The existing general government revenue base could be strengthened by implementing structural reforms conducive to productivity and growth, as well as by raising employment and realigning the tax structure to be more conducive to growth. The structure of expenditure, in turn, should be closely monitored in future, due to the expenditure burden associated with population ageing. The public expenditure surveys published by the Ministry of Finance since 2015 are a particularly welcome addition for this reason. The most rapid phase of pension expenditure growth has already played out over the past decade. Health care and long-term care expenditure should be expected to rise over the coming years, and less has been done to prepare against this compared with the pension system.

One key question is which areas of general government expenditure might yield savings to be put towards closing the sustainability gap. Often the first answer is the provision of public services and improving its labour productivity.

The savings potential in public services can be estimated by comparing the size of different expenditure items. The value added of public services production, which includes employee compensation and wear and tear of machinery and equipment (fixed capital depreciation), comprised slightly over 18% of GDP in 2018. When purchases of intermediate materials and services used in the production of public services are added to this value added, the resulting sum is public final consumptionBeing more precise the sales revenues and output for own use have to be deducted from the sum of production costs. In addition, current transfers provided to the households in the form of non-market goods and services must be added., comprising 23.2% of GDP (Chart 3).

Chart 3

Public service production expenditure, including wages and intermediate purchases, therefore comes to about one-fifth of GDP (in 2018). As such, saving on public services is unlikely to be a panacea for closing the entire sustainability gap.

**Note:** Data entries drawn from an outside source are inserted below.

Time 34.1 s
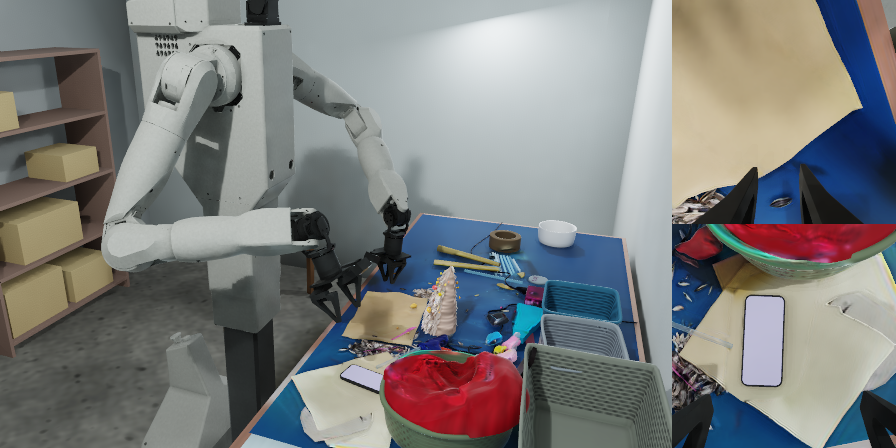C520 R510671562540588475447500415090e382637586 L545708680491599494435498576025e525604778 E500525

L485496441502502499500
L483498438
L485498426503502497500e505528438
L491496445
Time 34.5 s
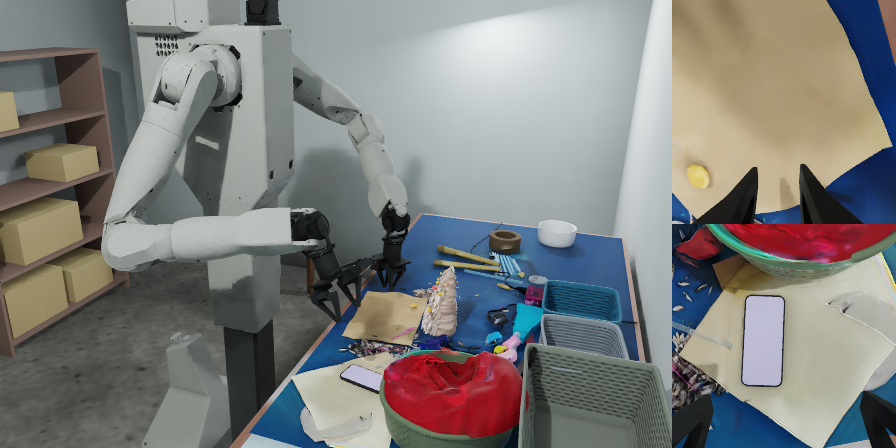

In 2018, tax revenue (and tax equivalents) stood at 42% in proportion to GDP. In addition, the general government received property income, such as dividend and interest income, as well as entrepreneurial income from public enterprises, so that total general government revenue amounted to 52% in proportion to GDP. Together, tax revenue net of public service production expenditure (42% - 23% = 19%) and non-tax revenue (52% - 42% = 10%) comprise 29% in proportion to GDP, most of which is returned to the private sector. If calculated more precisely, public investment (4% including capital transfers), property expenditure (1%) and EU membership fees as well as fees for other international organisations (1%) should all be subtracted from the 29%. The final figure is roughly about 23% in proportion to GDP (over EUR 55 bn in 2018) and includes all transfers, welfare payments and benefits to households (including farmers), all subsidies paid to non-financial corporations, financial and insurance corporations as well as all central and local government grants paid to non-profit institutions serving households (foundations, associations, political parties etc.). In addition, the growing pension expenditure that is part of the statutory pension system belongs to this expenditure.

These figures suggest that it may not be straightforward to identify savings from public services large enough to cover the entire sustainability gap, while at the same time meeting an ageing population’s demands for healthcare- and social services—even if productivity and economic growth could be boosted. In addition to services production, other savings might be discovered from the aforementioned areas of general government expenditure.

In order to reduce the consolidation pressures alluded to above, the general government will need to be able to build fiscal buffers—both in the short term and in the long term. Fiscal buffers would also allow for stimulus spending in bad times and assist in preparing for future crises. Excessive general government debt, in contrast, may jeopardise the economy’s ability to overcome its long-term challenges, while also limiting important fiscal space when the economy is strained.